1 APRIL 2018, by FRED KOCKOTT. South Africa needs to up its game in the world of innovation and entrepreneurship, says University of KwaZulu-Natal deputy vice chancellor: research, Professor Deresh Ramjugernath.
Biotechnicians Benjamin Chimukangara and Zandile Sibisi at work in a Krisp laboratory at UKZN developing new genetic tests.
He will be the keynote speaker at this week's Spark Innovation breakfast meeting at the Nelson R Mandela School of Medicine.
In South Africa, he says, when people talk of entrepreneurs, they are often thinking too small-scale - survival entrepreneurial activity.
'If we really want to see the significant economic growth and job creation that we are seeing in developing countries, we must have real innovation in medium and hi-tech entrepreneurship,' he said.
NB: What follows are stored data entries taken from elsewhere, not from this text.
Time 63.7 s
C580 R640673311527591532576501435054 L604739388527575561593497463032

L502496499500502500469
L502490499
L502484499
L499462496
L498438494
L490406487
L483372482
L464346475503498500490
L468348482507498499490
'In the US, they have done it extremely well, leading to a number of tech start-ups. 'We are trying to develop the same kind of mindset and culture here,' said Ramjugernath. 'That is what our Spark events are all about.'
He said that while South Africa was performing well in the biotechnology sphere, the country lacked real hi-tech companies like Apple, Google and Amazon.
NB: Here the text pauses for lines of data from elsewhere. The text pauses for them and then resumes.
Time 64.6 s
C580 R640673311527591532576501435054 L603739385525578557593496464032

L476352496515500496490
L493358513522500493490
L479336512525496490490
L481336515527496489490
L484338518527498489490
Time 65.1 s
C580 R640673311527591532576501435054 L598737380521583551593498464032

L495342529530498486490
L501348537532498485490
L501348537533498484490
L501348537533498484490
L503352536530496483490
He said it was important for all stakeholders in the public and private sectors and academia to embrace innovation and entrepreneurship as a means of socio-economic upliftment.
He said the future of jobs and associated skills development in Africa rested on technological advances being made through what is now widely known as the Fourth Industrial Revolution.
Last year, a study by the World Economic Forum (WEF) showed that 39% of core skills, required across industries in South Africa, would be completely different by 2020.
While the WEF predicted large job losses to hit white-collar sectors worldwide, mostly among people in administrative roles, professions in IT, mathematics, architecture and engineering are expected to gain around 2million jobs.
The third Durban Spark Innovation breakfast meeting is being held on Wednesday, April 4 from 7.30am-8.30am in K2, K-Rith Tower Building, Nelson R Mandela School of Medicine campus, UKZN, 719 Umbilo Road.